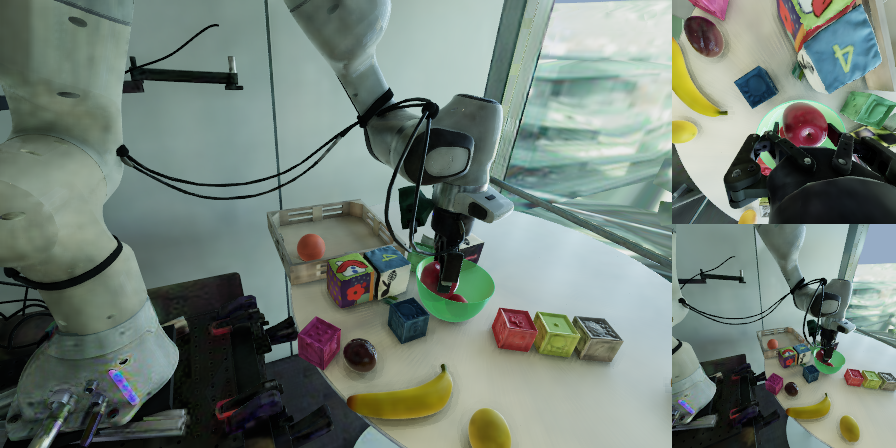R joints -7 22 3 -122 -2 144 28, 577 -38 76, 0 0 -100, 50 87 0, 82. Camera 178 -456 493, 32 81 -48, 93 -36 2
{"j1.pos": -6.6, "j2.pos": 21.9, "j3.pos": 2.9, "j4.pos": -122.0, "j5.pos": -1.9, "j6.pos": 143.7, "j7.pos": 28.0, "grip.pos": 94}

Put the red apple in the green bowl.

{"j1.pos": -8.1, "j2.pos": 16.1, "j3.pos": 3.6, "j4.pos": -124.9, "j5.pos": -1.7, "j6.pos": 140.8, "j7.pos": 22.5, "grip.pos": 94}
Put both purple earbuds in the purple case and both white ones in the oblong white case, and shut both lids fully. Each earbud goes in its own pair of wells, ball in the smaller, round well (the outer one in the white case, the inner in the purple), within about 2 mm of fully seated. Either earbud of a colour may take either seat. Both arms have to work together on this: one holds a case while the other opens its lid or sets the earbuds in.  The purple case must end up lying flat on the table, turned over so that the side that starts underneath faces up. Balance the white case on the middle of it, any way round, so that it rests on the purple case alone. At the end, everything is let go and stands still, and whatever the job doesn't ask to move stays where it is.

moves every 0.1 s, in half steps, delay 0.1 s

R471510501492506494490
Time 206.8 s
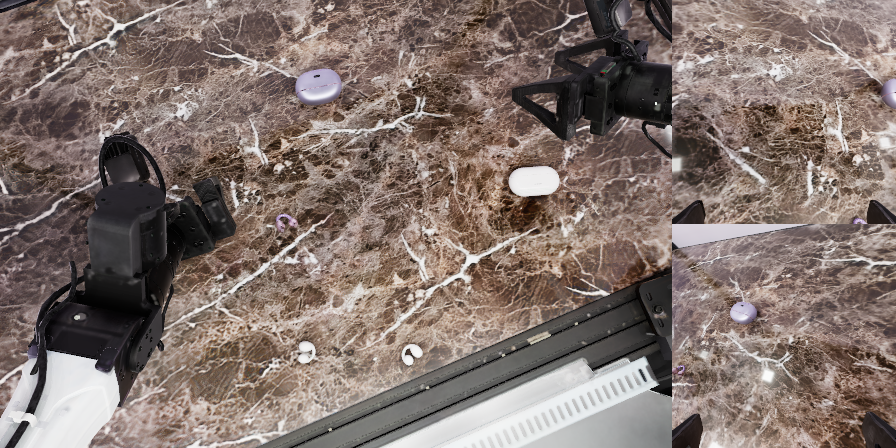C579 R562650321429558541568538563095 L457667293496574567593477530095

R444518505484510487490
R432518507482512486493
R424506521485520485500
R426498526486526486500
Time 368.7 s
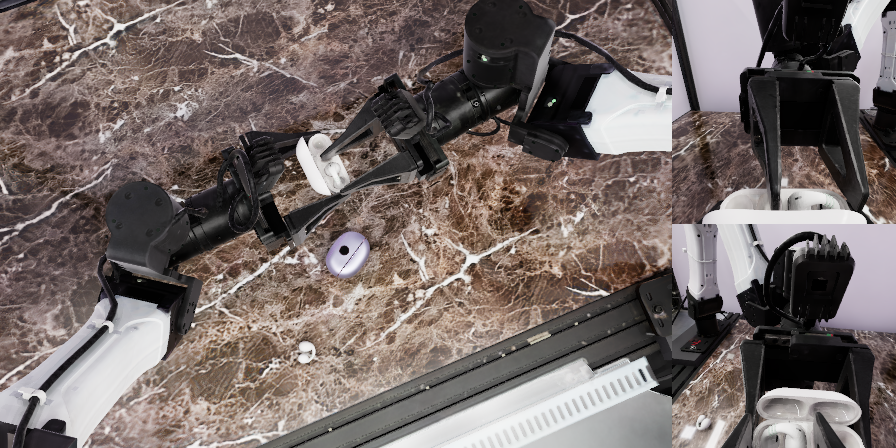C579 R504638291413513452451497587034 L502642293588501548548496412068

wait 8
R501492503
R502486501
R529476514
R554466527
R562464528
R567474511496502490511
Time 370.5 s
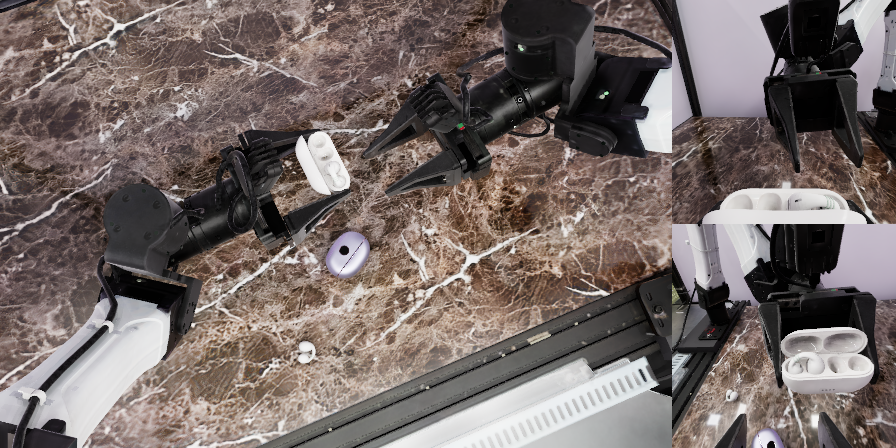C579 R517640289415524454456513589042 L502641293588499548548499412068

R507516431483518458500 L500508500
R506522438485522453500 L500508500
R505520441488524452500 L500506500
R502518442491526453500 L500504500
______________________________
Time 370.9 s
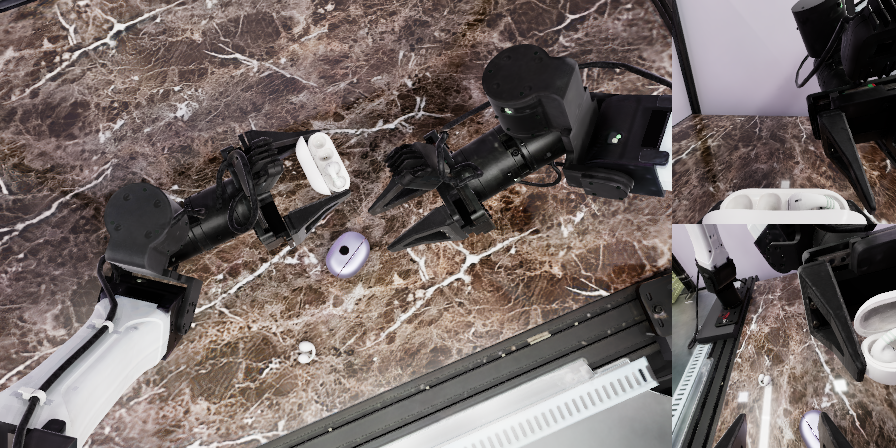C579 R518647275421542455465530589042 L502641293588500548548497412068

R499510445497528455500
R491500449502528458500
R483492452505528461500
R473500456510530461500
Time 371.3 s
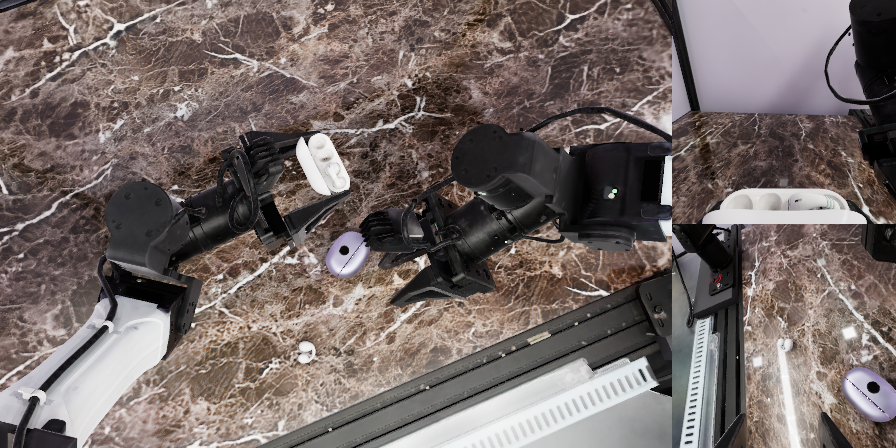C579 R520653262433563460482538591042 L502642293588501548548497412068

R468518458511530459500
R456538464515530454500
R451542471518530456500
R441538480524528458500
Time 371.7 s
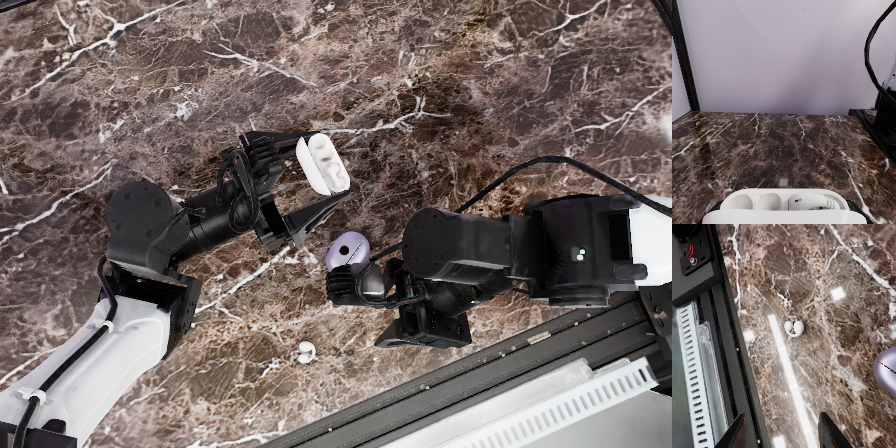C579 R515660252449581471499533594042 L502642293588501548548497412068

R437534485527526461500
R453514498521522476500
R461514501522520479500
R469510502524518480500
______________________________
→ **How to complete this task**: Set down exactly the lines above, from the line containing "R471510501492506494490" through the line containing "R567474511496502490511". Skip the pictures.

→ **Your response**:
R471510501492506494490
Time 206.8 s
C579 R562650321429558541568538563095 L457667293496574567593477530095

R444518505484510487490
R432518507482512486493
R424506521485520485500
R426498526486526486500
Time 368.7 s
C579 R504638291413513452451497587034 L502642293588501548548496412068

wait 8
R501492503
R502486501
R529476514
R554466527
R562464528
R567474511496502490511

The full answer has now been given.